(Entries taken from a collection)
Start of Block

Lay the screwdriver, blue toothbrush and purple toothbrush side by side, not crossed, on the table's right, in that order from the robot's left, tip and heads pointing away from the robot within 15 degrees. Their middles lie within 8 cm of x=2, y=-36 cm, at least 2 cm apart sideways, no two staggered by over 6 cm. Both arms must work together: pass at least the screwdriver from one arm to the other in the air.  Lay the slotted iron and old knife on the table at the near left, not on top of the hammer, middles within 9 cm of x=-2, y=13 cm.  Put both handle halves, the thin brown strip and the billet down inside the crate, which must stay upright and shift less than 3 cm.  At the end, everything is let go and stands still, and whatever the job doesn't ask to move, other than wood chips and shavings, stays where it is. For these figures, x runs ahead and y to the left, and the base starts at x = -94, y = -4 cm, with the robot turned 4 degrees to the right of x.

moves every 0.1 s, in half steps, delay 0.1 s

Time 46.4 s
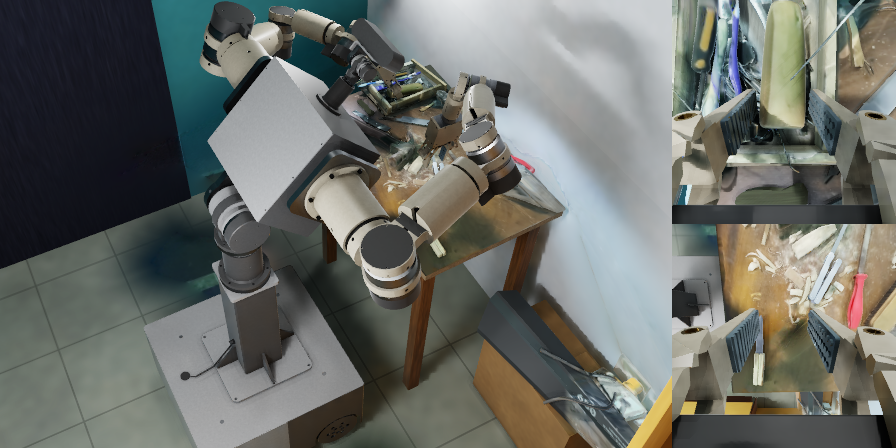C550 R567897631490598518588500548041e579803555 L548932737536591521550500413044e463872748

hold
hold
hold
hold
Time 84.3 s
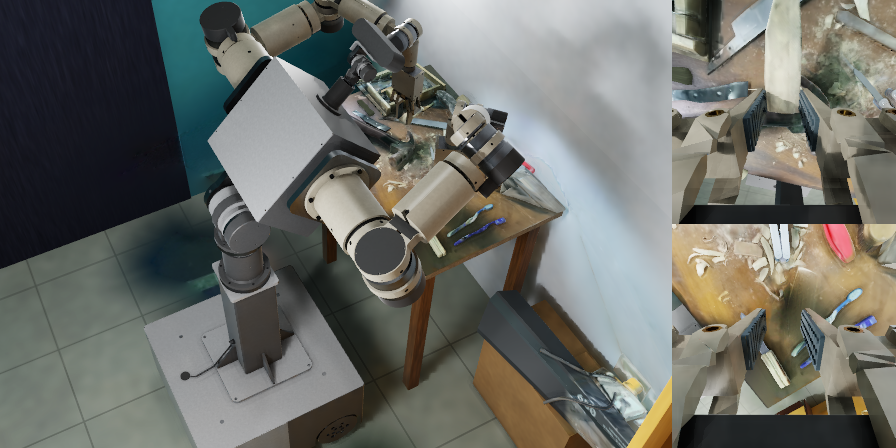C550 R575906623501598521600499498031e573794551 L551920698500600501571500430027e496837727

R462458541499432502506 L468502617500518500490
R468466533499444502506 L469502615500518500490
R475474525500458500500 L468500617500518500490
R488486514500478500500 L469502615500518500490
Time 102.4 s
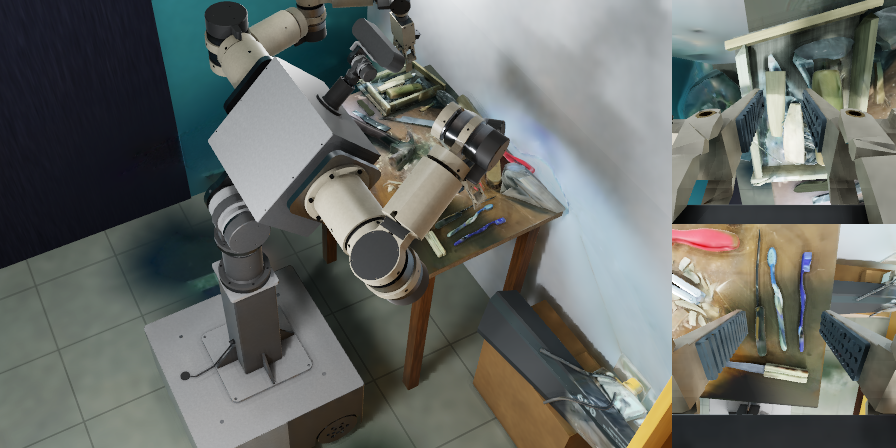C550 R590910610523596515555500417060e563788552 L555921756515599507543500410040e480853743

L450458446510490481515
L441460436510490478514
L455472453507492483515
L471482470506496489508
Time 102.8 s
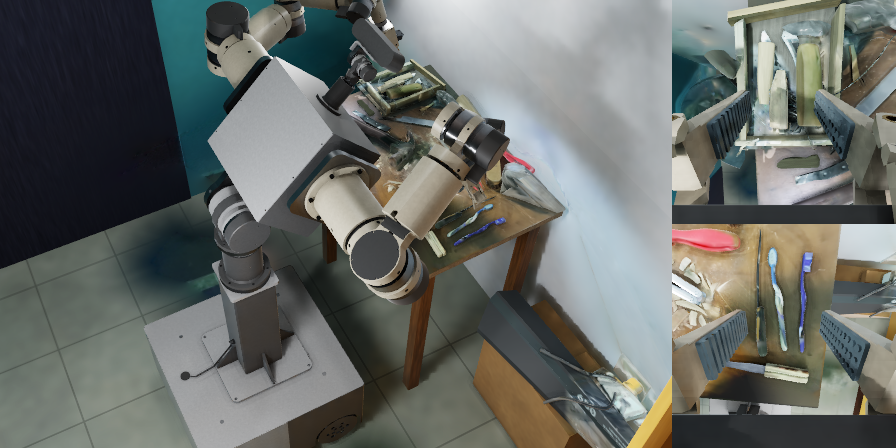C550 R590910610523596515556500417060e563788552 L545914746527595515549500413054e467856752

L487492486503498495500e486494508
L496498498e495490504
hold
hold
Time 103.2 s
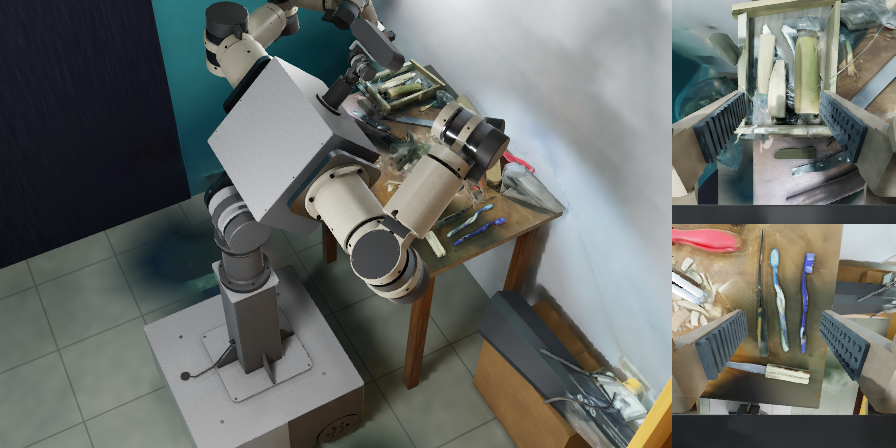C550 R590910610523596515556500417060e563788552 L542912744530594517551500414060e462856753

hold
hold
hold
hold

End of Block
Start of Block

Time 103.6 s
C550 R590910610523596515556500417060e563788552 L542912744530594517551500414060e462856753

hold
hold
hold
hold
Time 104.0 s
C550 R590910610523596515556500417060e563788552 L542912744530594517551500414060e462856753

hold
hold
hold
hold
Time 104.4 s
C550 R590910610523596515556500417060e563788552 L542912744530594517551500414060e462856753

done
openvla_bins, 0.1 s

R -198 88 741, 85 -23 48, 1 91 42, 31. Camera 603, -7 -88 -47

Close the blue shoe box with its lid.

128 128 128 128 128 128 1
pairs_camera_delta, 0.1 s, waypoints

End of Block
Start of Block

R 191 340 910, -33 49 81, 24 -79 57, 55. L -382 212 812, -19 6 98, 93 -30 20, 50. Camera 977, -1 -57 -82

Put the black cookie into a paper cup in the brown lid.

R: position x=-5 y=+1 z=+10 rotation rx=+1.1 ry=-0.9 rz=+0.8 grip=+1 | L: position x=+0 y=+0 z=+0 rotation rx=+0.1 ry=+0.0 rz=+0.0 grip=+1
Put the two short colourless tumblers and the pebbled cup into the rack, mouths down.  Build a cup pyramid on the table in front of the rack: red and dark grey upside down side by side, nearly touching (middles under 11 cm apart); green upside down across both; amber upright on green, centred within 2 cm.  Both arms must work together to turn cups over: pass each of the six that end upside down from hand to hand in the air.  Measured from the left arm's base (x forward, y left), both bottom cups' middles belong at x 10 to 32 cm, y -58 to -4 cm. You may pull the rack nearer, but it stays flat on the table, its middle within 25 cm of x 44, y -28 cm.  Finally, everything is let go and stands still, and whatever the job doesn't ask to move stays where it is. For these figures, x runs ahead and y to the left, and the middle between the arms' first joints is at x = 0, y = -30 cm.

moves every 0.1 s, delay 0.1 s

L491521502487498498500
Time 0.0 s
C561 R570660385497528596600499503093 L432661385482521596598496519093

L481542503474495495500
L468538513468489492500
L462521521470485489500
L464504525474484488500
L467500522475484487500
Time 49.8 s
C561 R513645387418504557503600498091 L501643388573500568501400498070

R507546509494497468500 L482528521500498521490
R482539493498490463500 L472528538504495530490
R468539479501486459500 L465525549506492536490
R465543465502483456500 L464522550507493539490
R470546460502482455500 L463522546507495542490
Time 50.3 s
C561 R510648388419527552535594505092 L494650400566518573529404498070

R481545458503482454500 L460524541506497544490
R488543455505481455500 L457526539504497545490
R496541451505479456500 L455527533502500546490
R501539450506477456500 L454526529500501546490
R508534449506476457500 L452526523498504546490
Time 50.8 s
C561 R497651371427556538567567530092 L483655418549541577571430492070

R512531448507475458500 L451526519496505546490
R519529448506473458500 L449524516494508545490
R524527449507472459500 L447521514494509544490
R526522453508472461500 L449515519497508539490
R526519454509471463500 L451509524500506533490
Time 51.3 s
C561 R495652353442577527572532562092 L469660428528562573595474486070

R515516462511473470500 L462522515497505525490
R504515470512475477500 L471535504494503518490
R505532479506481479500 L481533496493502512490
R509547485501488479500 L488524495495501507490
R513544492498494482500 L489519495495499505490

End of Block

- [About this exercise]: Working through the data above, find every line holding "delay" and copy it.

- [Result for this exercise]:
moves every 0.1 s, in half steps, delay 0.1 s
moves every 0.1 s, delay 0.1 s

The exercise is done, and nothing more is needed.